Strategic Alliances have developed from an option to a necessity in many markets and industries.
Variation in markets and requirements leads to an increasing use of Strategic Alliances. It is of essential
importance to integrate Strategic Alliance management into the overall corporate strategy to advance
products and services, enter new markets and leverage technology and Research & Development.
Nowadays, global companies have many alliances on inland markets as well as global partnerships,
sometimes even with competitors, which leads to challenges such as keeping up competition or protecting
own interests while managing the Alliance.

Strategic Alliance
A strategic alliance is an agreement between two or more parties to pursue a set of agreed upon
objectives needed while remaining independent organizations. A strategic alliance will usually fall short
of a legal partnership entity, agency, or corporate affiliate relationship. Typically, two companies form a
strategic alliance when each possesses one or more business assets or have expertise that will help the
other by enhancing their businesses. Strategic alliances can develop in outsourcing relationships where
the parties desire to achieve long-term win-win benefits and innovation based on mutually desired
outcomes.
This form of cooperation lies between mergers and acquisitions and organic growth. Strategic alliances
occurs when two or more organizations join together to pursue mutual benefits. Strategic alliances have
emerged to solve many company business problems, and to spur collaboration and innovation.

Goals of Strategic Alliances

All-in-one solution

Flexibility

Acquisition of new customers

Add strengths, reduce weaknesses

Access to new markets and technologies

Common sources

Shared risk

Advantages:

Shared risk
Shared knowledge
Opportunities for growth

Speed to market
Complexity
Costs
Access to resources

Access to target markets

Disadvantages

Sharing

Creating a Competitor

Opportunity Costs

Uneven Alliances

Foreign confiscation

The five criteria of a strategic alliance:


There are five general criteria that differentiate strategic alliances from
conventional alliances. An alliance meeting any one of these criteria is strategic and
should be managed accordingly.
1. Critical to the success of a core business goal or objective.
2. Critical to the development or maintenance of a core competency or other source of competitive
advantage.
3. Blocks a competitive threat.
4. Creates or maintains strategic choices for the firm.
5. Mitigates a significant risk to the business.

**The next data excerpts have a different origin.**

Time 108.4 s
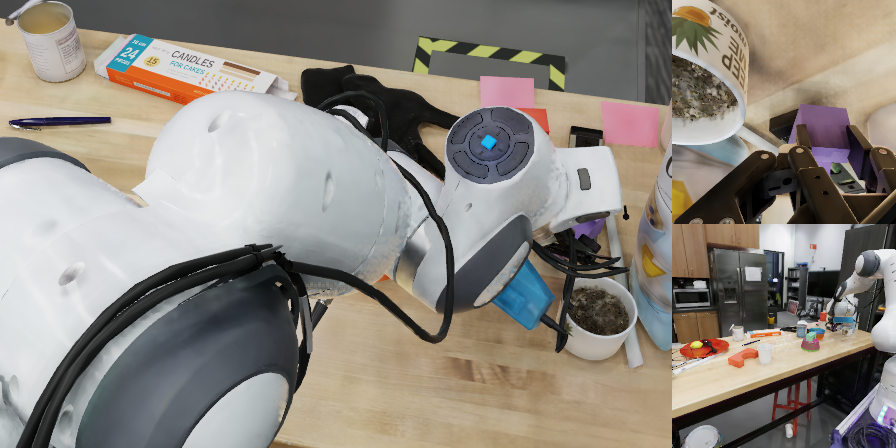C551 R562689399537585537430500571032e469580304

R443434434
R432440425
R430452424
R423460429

The Nature and Significance of Strategic Alliance:


Strategic alliance is emerging as and proving to be a powerful management tool/technique in business
management, especially in the current era of globalization of business. But, unlike other management
tools or techniques, strategic alliance may harm the interest of business or even make the managers of the
business lose their business altogether.
Procompetitive alliances are generally interindustry, vertical value-chain relationships, as between
manufacturers and their suppliers or distributors.
Noncompetitive alliances tend to be intraindustry links among noncompetitive firms, for example
General
Motors and Isuzu, which are jointly developing a small car that both will sell.
Precompetitive alliances typically bring together firms from different, often unrelated industries to work
on well-defined activities such as new technology development. DuPont and Sony's cooperative
development of optical memory-storage products is an example.